The only other case to account for is when the root has no elements and one child. In this case it is sufficient to replace it with its only child.
Binary search is typically (but not necessarily) used within nodes to find the separation values and child tree of interest.
DSW algorithm
The DSW algorithm is a method for efficiently balancing binary search trees — that is, decreasing their height to O(log n) nodes, where n is the total number of nodes. Unlike a self-balancing binary search tree, it does not do this incrementally during each operation, but periodically, so that its cost can be amortized over many operations.
The algorithm requires linear (O(n)) time and is in-place. The original algorithm generates as compact a tree as possible: all levels of the tree are completely full except possibly the bottom-most. The modification (by S/W) generates a complete binary tree, namely one in which the bottom-most level is filled strictly from left to right. This is a useful transformation to perform if it is known that no more inserts will be done.

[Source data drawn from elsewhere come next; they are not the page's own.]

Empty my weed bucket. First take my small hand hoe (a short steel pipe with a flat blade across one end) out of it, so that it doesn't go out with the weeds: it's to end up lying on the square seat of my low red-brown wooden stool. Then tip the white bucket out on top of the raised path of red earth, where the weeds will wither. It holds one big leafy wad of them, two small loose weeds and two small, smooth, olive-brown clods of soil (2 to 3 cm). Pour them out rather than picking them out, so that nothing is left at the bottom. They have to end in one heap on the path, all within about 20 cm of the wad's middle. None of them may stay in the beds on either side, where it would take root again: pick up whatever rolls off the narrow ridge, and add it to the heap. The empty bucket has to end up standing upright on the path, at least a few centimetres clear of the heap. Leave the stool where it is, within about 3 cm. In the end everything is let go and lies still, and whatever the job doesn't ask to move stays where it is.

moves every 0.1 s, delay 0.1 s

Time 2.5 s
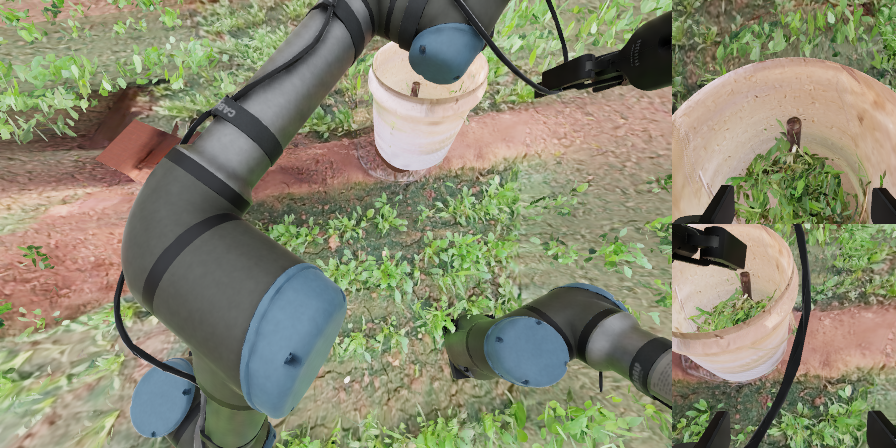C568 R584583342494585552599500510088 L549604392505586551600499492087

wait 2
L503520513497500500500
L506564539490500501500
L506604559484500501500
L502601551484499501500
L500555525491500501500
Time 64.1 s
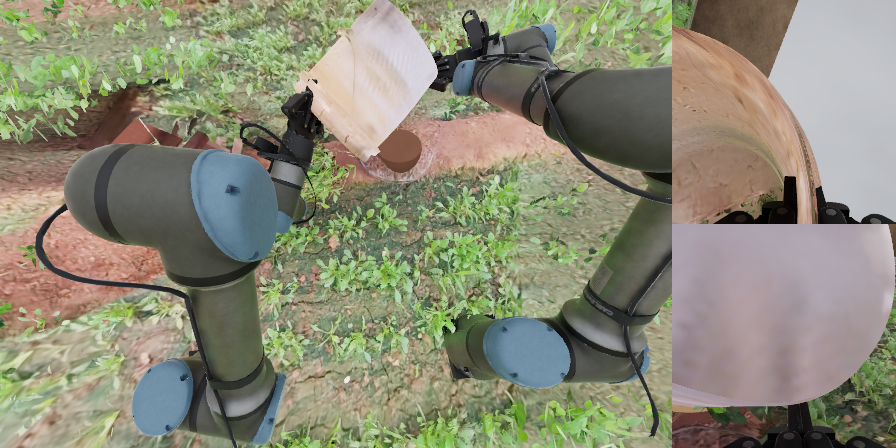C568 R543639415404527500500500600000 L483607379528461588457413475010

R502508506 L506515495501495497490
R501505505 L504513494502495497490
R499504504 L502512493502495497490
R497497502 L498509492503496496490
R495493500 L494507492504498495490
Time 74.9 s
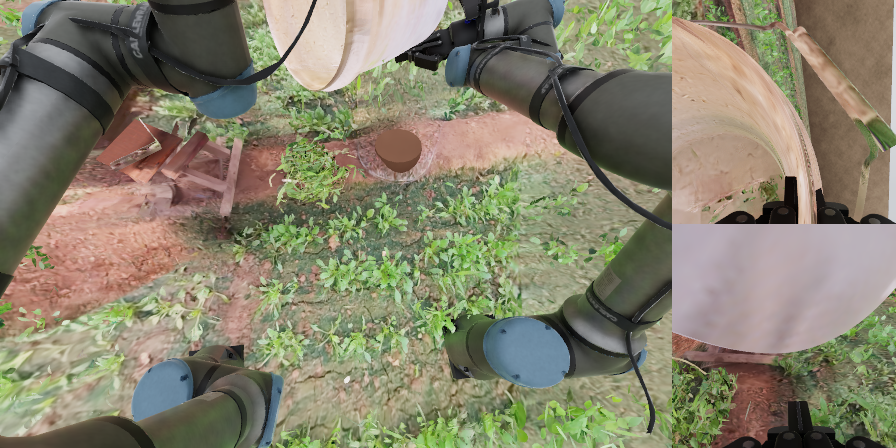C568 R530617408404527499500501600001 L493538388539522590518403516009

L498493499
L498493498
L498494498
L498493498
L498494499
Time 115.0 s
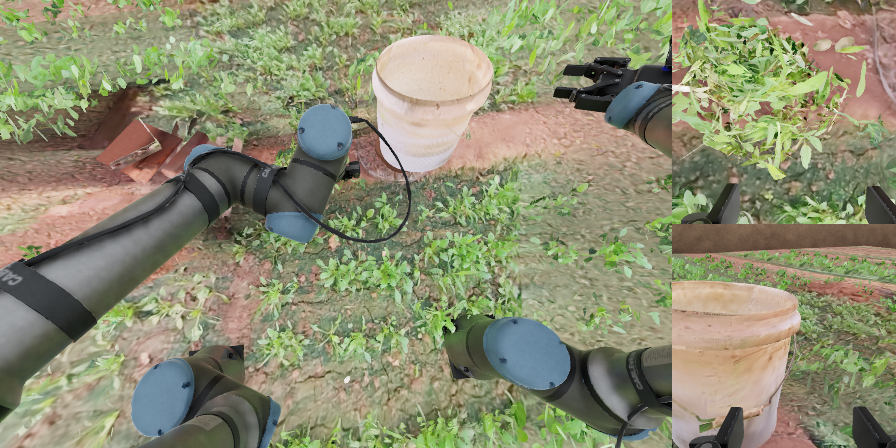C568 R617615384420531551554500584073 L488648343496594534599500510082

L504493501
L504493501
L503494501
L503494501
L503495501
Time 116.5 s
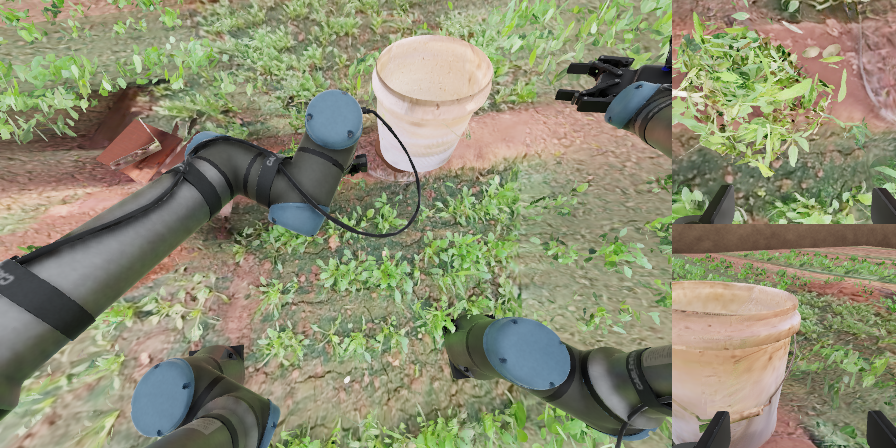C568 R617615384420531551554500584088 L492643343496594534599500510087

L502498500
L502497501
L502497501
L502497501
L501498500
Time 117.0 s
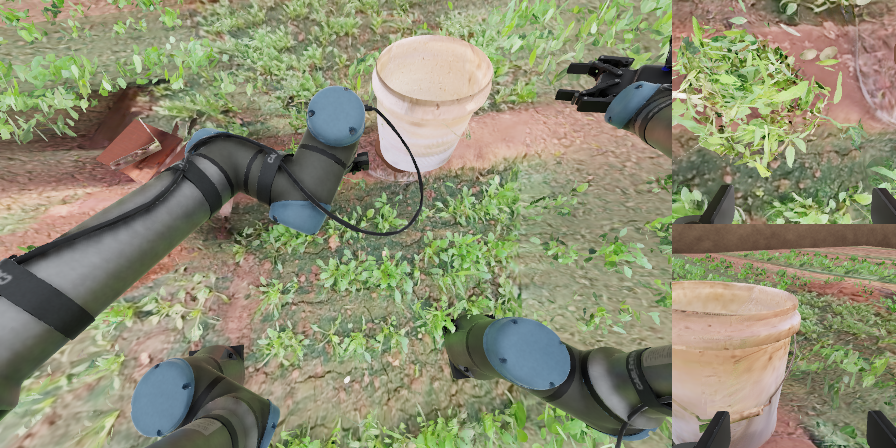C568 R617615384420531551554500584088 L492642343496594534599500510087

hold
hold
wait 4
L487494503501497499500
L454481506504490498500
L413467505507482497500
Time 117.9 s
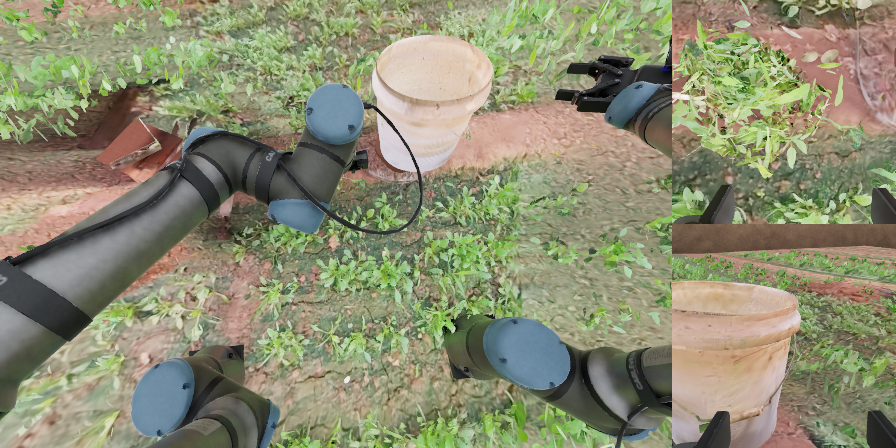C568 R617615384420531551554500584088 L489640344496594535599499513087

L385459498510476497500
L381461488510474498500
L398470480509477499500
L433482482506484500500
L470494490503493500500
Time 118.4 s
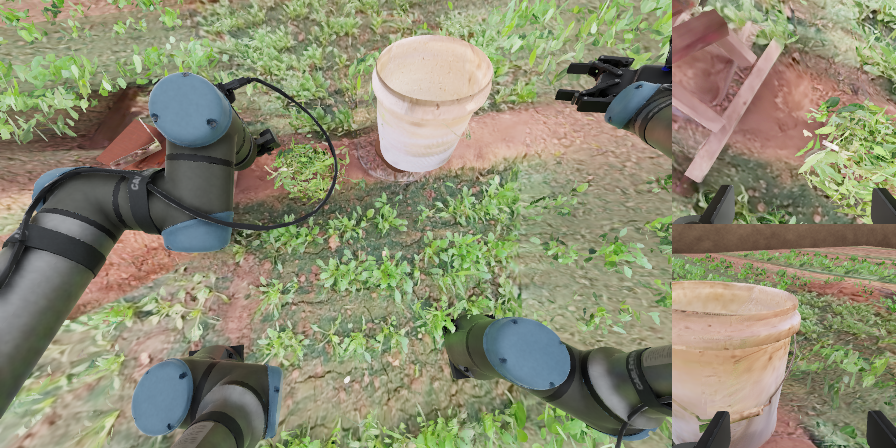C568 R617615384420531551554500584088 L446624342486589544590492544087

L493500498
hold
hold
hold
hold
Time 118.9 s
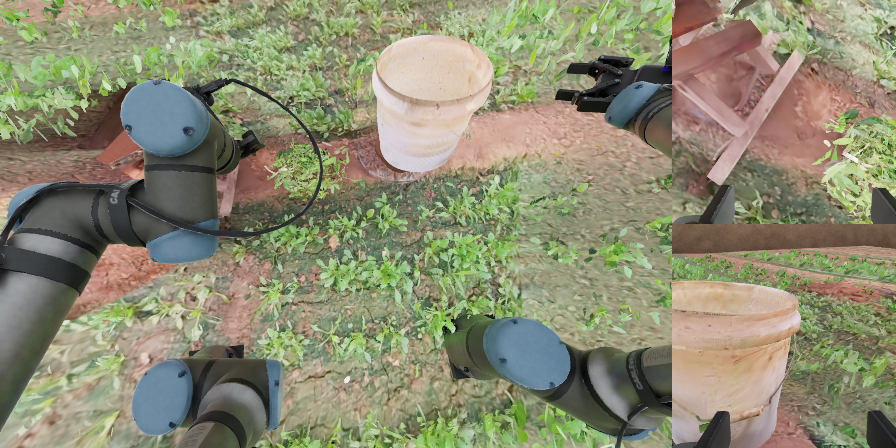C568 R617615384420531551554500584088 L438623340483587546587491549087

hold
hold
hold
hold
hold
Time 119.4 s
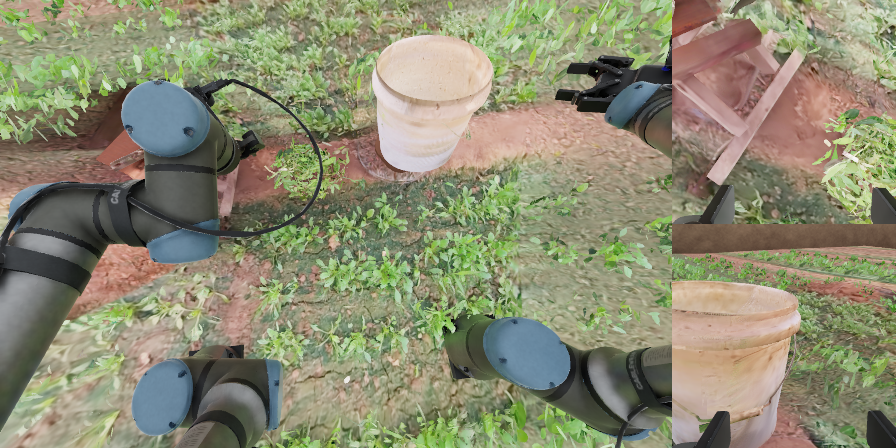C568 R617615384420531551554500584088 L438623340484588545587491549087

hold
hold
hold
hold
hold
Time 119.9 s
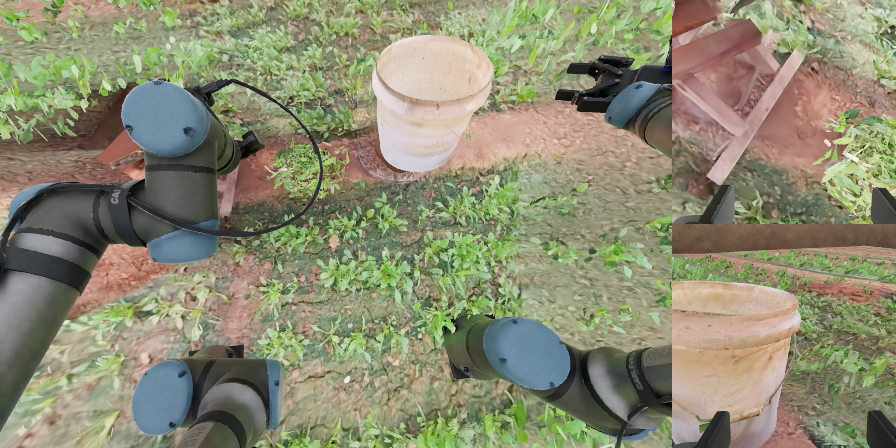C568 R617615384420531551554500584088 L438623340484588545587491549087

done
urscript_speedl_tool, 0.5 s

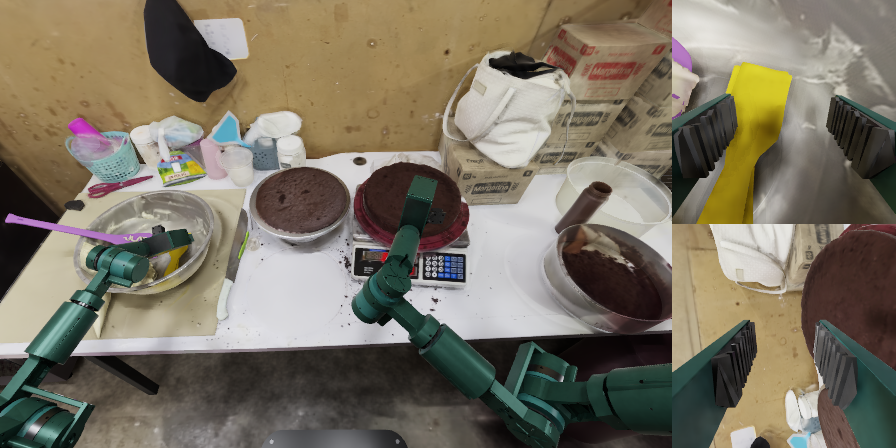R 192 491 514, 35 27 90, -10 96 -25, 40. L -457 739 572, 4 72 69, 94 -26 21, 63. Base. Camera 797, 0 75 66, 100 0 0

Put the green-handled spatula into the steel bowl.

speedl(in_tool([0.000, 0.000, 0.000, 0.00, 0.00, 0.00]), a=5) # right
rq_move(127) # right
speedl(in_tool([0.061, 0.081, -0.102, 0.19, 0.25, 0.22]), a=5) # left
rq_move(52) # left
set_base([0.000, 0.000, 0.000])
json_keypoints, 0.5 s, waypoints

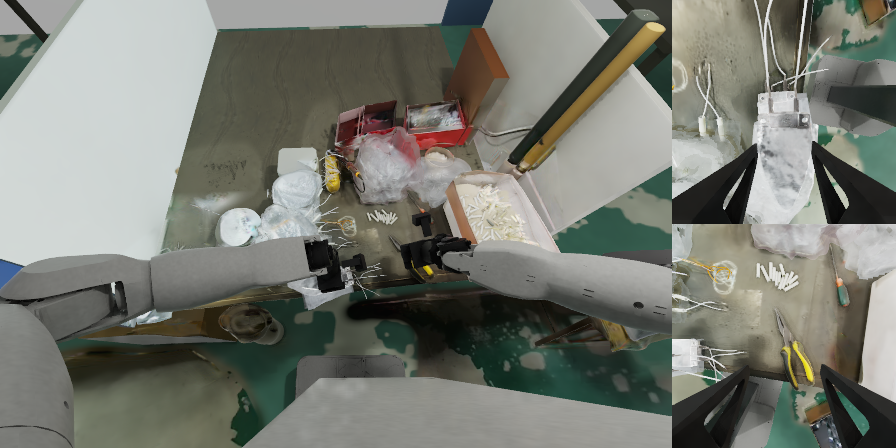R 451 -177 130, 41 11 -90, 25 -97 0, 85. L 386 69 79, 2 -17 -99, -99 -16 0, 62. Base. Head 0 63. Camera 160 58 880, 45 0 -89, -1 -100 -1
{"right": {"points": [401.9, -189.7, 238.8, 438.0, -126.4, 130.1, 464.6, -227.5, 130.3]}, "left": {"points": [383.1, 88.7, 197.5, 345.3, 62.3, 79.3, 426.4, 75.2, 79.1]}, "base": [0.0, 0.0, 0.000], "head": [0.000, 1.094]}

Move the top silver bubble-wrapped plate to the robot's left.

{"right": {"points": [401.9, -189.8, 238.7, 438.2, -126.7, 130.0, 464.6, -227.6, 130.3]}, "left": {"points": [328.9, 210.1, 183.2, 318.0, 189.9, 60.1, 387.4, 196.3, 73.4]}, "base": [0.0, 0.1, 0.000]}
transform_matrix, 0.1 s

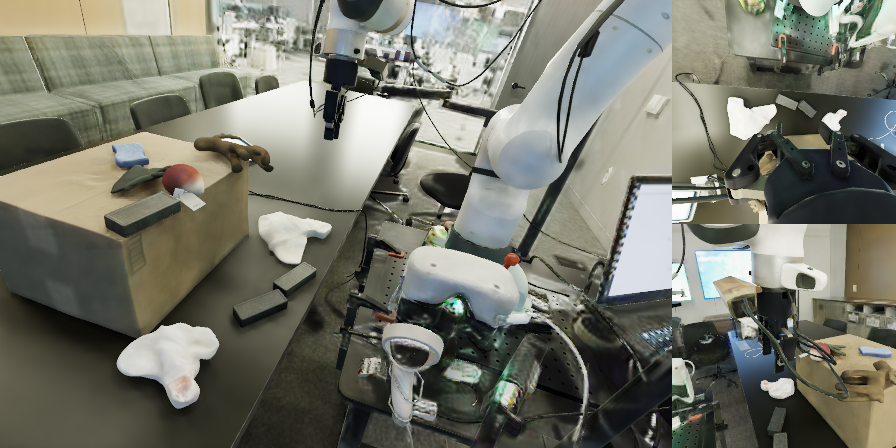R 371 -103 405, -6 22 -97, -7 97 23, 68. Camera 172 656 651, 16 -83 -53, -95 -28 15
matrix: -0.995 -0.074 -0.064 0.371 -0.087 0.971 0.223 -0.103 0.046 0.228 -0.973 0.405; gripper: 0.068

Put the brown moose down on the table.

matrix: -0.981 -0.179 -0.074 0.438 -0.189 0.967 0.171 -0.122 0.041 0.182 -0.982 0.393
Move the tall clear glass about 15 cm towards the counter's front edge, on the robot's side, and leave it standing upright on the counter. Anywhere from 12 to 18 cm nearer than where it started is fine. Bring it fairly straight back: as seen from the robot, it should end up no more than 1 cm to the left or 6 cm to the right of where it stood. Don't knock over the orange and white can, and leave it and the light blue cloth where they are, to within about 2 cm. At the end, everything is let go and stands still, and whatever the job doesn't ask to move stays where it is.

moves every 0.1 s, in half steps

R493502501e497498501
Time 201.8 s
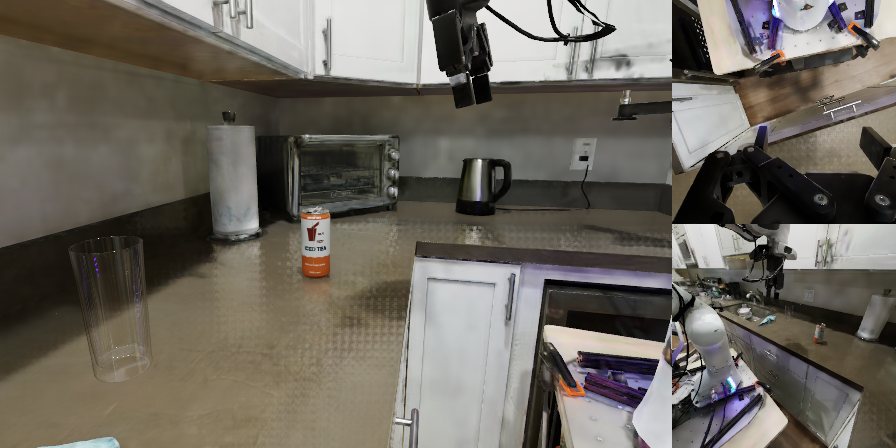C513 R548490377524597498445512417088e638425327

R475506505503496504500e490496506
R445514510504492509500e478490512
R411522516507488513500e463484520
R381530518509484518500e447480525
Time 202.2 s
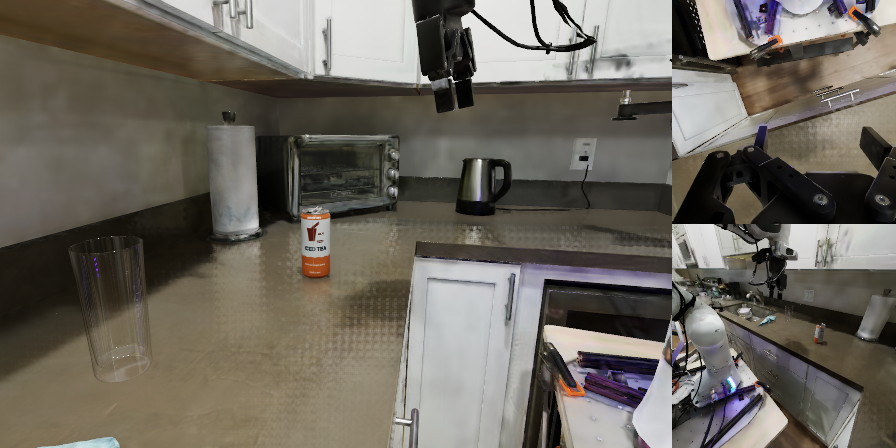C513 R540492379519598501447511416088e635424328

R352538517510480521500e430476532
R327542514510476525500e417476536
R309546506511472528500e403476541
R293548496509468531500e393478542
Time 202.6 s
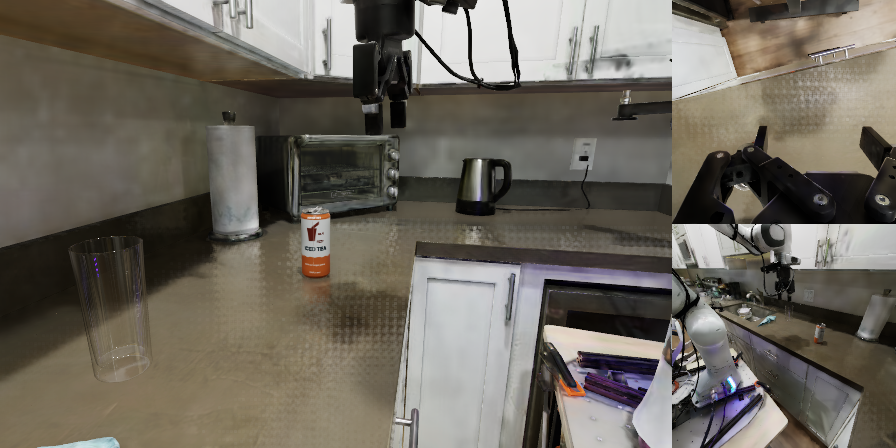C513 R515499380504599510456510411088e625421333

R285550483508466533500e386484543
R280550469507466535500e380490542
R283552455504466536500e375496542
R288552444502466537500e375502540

Left child-right sibling binary tree
In computer science, a left child-right sibling binary tree is a binary tree representation of a k-ary tree. The process of converting from a k-ary tree to an LC-RS binary tree is not reversible in general without additional information.
To form a binary tree from an arbitrary k-ary tree by this method, the root of the original tree is made the root of the binary tree. Then, starting with the root, each node's leftmost child in the original tree is made its left child in the binary tree, and its nearest sibling to the right in the original tree is made its right child in the binary tree.
If the original tree was sorted, the new tree will be a binary search tree.
Trie or prefix tree

A trie, or prefix tree, is an ordered tree data structure that is used to store an associative array where the keys are usually strings. Unlike a binary search tree, no node in the tree stores the key associated with that node; instead, its position in the tree shows what key it is associated with. All the descendants of a node have a common prefix of the string associated with that node, and the root is associated with the empty string. Values are normally not associated with every node, only with leaves and some inner nodes that correspond to keys of interest.
In the example shown, keys are listed in the nodes and values below them. Each complete English word has an arbitrary integer value associated with it. A trie can be seen as a deterministic finite automaton, although the symbol on each edge is often implicit in the order of the branches.
It is not necessary for keys to be explicitly stored in nodes. (In the figure, words are shown only to illustrate how the trie works.)
Though it is most common, tries need not be keyed by character strings. The same algorithms can easily be adapted to serve similar functions of ordered lists of any construct, e.g., permutations on a list of digits or shapes. In particular, a bitwise trie is keyed on the individual bits making up a short, fixed size of bits such as an integer number or pointer to memory.